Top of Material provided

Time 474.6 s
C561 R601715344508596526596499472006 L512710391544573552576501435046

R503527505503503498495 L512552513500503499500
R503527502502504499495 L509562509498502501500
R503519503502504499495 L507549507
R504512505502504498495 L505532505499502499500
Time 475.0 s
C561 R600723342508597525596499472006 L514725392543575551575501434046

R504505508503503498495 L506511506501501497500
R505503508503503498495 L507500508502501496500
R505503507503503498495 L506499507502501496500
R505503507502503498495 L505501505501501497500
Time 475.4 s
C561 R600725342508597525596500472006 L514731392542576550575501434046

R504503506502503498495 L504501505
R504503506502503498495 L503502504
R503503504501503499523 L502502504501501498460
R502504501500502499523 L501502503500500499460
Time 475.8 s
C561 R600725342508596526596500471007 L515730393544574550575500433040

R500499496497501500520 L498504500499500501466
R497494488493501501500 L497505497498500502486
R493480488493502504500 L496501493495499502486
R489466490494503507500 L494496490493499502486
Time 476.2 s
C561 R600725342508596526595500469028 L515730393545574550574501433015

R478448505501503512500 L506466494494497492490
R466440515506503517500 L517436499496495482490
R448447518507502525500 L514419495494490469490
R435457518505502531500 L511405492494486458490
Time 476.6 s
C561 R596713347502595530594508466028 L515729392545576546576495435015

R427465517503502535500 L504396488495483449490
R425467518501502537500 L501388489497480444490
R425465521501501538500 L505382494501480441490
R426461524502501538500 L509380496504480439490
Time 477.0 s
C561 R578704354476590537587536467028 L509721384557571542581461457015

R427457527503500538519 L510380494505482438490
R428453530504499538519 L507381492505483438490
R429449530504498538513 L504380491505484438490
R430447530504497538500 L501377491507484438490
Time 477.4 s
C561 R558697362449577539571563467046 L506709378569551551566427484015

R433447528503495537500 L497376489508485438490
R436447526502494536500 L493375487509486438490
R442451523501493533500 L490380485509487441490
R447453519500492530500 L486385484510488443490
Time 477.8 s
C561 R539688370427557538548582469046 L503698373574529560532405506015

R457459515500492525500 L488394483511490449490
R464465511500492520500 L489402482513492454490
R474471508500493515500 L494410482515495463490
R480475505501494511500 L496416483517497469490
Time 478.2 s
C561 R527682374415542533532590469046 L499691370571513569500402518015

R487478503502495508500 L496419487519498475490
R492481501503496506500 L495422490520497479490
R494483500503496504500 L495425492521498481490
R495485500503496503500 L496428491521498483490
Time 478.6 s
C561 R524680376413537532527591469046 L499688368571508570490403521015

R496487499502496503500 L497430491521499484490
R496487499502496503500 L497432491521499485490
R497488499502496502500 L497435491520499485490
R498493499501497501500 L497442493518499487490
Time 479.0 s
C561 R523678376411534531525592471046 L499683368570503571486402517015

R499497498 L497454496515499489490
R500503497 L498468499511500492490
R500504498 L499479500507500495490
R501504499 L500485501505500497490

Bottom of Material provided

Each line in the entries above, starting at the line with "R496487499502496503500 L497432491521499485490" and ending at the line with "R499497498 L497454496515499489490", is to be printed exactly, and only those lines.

R496487499502496503500 L497432491521499485490
R497488499502496502500 L497435491520499485490
R498493499501497501500 L497442493518499487490
Time 479.0 s
C561 R523678376411534531525592471046 L499683368570503571486402517015

R499497498 L497454496515499489490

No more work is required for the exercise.